Now during the Cold War, whenever it was the United States and Russia and this was created a mutual assure destruction capability, maybe it made some sense then. But the Cold War is over now and there are all of these other missile threats emerging, and they've all emerged under -- in the absence of the ABM Treaty.
So I think that we often get misled by equating the terrorist attack and the missile defense -- the ballistic missile attack. That's all. BATTISTA: All right, and, Gary, quickly if I could get a comment from you on the ABM Treaty that the president -- I think the priority is to pull the United States out of that treaty or overhaul it in some way. What do you think?

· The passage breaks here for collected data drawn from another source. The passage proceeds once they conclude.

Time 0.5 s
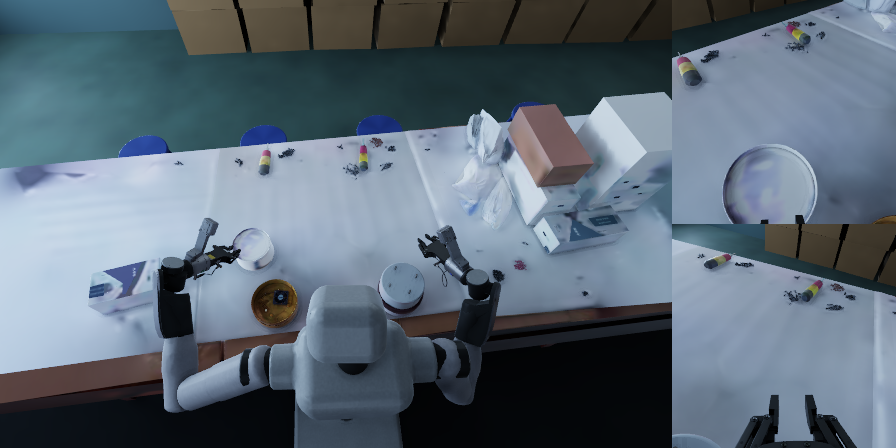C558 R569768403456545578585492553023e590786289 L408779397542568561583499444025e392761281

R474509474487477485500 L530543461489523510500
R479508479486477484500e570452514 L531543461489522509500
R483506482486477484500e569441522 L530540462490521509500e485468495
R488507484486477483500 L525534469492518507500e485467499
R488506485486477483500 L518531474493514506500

MILHOLLIN: Well, it sounds like the president has decided that the ABM Treaty is more trouble than it's worth. He may make that more explicit in the future. I think the question we have to ask, overall, is whether this kind of a big investment of money makes sense?

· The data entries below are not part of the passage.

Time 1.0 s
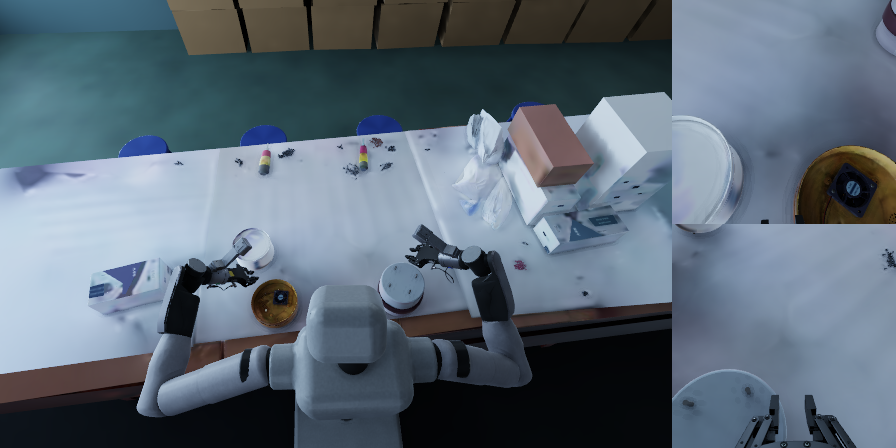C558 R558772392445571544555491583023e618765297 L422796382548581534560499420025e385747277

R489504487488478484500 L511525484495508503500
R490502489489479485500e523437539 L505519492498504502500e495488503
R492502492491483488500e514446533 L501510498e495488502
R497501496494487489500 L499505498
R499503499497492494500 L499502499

If -- even if you assume that all the money is going for defense, frankly, I would prefer to see more money put into our efforts to penetrate, understand, and anticipate the actions of terrorist groups and rogue nations -- the people who are likely to attack us.
I think that to put all of our -- all of our resources into a system that only is good against some missiles -- it won't defend against cruise missiles, it won't defend against short-range ballistic missiles -- I think that may be a misapplication of our resources.
We need better intelligence. We need to know what terrorist groups are going to do before they do it. We need to pick them up coming over the borders. We need to penetrate them at home. That's the kind of extended defense we need, and that's the only kind that will work.
SPENCER: And I agree with everything that was just said, except for the fact that we're still living in the United States, our troops and friends abroad, vulnerable to ballistic missiles. Look, $10 billion a year, probably what we need to spend, does seem like a lot of money. But it's less than 3 percent of our overall defense budget.
It's not really -- it's only a drop in the defense bucket and it's one that can provide a much-needed capability.
BATTISTA: All right, that will be the last -- let me go to the audience here quickly.
Bill?
Or Mike, I'm sorry.
BILL: I think that the world is a much more untidy place now than it was 10 or 20 years ago. I think that the greater threat comes from rogue nations and rogue leaders like Omar (sic) bin Laden than it does from the Chinese and the Russians, and yes, it would be expensive, and yes, it wouldn't be full-proof.
But if it worked just once, wouldn't it be worth the money? We are not going to change human nature by hiding under the sheets.
BATTISTA: All right, we have to take a quick break here. Jack Spencer and Gary Milhollin, thank you both very much for joining us. We will hear some other voices on this matter right after the break. We'll be back.
(COMMERCIAL BREAK)
BATTISTA: All right, we're back. Allen in Los Alamitos says: "I worked on SDI in the 1980s. It was the belief of myself and a lot of my co-workers that while we would probably not be able to get all the missiles that were launched toward us, we could get a great deal of them. That combined with the strategy of mutually assured destruction would make an effective deterrent from any assault on the United States."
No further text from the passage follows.